After a long swim, the two girls managed to reach the rocky coast of the island. They climbed stones with the little force they had left and fell on the rough beach.

MERCHAN In the photo. (Carmen García via AP).

When the two girls felt safe, their first reaction was to hug and cry ceaselessly until they fell asleep.

"It was a miracle, something incredible, like in a movie," Merchán's mother, Luisa García, said in a moving interview with The Associated Press.

The odyssey of the eldest of his three daughters underlines the enormous risks that many Venezuelans take to flee the crisis that rages in the oil country and which is among the richest in the region.

While most Venezuelan migrants traveled by land to neighboring Colombia and Brazil, overcrowded fishing boats sometimes smuggle people into an uncertain future on the neighboring Caribbean islands.

Some women resort to prostitution on their arrival, according to the mother of Merchán, a 44-year-old hairdresser who lives in Trinidad and Tobago, a Caribbean country for two years.

In addition to Merchán and his companion, fishermen from Güiria managed to rescue seven other survivors and found the bodies of a 16-year-old man and a teenager. Twenty-three other people are still missing after the worst maritime tragedy in Venezuela for several years.

Still under the shock of the 24 hours of anguish that went by without knowing the fate of her daughter, Garcia used a phrase to describe the tremendous relief she felt when Merchan's husband was called to tell him that the eldest of his three daughters was alive. . “ He turned my soul to my body“ when he heard the news, he said.

Merchán, her husband, arrived at the island of Patos the day after the sinking and brought it back, thanks to the help of a fisherman who put his little boat in search of survivors.

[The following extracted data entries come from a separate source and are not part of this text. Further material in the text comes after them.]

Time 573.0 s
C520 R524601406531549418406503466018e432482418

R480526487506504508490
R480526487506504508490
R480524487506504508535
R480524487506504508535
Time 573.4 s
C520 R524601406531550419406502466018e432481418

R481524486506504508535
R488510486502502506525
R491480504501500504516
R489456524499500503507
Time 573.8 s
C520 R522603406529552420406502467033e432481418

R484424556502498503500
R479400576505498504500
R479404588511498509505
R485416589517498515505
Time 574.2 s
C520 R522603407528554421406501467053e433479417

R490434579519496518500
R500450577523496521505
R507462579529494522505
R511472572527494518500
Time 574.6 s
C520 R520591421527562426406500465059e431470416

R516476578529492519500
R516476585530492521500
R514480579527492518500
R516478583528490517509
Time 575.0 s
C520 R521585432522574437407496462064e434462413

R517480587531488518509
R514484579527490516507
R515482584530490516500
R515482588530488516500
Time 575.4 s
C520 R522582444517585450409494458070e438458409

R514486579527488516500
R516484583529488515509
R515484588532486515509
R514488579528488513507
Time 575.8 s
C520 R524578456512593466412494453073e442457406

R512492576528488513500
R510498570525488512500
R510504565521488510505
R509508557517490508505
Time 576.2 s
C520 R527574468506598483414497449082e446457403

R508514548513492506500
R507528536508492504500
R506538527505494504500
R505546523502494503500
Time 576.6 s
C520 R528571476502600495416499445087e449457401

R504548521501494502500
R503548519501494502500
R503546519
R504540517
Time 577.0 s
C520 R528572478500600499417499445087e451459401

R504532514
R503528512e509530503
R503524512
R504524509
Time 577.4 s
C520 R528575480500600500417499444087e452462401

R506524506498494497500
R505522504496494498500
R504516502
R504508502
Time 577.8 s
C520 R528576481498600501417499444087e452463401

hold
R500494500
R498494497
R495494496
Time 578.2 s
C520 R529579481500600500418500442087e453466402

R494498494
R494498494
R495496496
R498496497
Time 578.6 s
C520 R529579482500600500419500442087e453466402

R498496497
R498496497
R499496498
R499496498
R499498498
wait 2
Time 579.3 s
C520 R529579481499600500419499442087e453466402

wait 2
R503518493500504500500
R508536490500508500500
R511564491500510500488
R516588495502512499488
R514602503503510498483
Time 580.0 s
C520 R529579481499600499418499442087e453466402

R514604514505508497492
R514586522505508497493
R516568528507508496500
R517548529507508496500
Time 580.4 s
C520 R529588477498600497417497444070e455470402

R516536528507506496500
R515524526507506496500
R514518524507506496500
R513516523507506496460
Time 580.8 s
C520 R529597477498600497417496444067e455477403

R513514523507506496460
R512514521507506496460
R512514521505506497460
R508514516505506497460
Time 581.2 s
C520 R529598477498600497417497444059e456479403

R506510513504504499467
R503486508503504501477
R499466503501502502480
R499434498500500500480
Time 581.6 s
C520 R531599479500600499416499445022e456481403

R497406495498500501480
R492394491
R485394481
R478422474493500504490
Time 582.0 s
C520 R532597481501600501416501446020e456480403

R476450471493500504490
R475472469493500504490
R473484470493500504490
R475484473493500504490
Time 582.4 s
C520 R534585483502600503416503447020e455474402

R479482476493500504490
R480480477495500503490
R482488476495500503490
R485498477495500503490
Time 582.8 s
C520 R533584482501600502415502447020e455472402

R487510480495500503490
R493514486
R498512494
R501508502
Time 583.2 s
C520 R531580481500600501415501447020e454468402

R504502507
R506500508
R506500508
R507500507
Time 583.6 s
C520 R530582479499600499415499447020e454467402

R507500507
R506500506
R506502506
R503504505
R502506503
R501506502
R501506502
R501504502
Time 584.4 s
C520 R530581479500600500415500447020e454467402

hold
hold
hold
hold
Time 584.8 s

Merchán is still hospitalized in a hospital in Güiria, following burns in the leg caused by the fuel of the boat that caught fire and by severe eye irritation that prevents him from seeing clearly and oblige to wear glbades permanently. protect yourself from the sun.

To date, the Venezuelan authorities have not commented on the sinking, which is the second in the country in less than two years.

In January 2018, some 20 Venezuelans would be aboard the sinking of a small boat off the Caribbean island of Curacao. In fact, at least four of the occupants perished. The boat sailed illegally for Curacao and sank after hitting rocks near the entrance to a lagoon.

According to United Nations estimates, more than three million Venezuelans have fled the country in recent years to flee the crisis.

When asked if he felt that the girl would try again to escape by sea to Trinidad and Tobago, Garcia insisted, "I do not think my daughter will want to come back after what she has lived.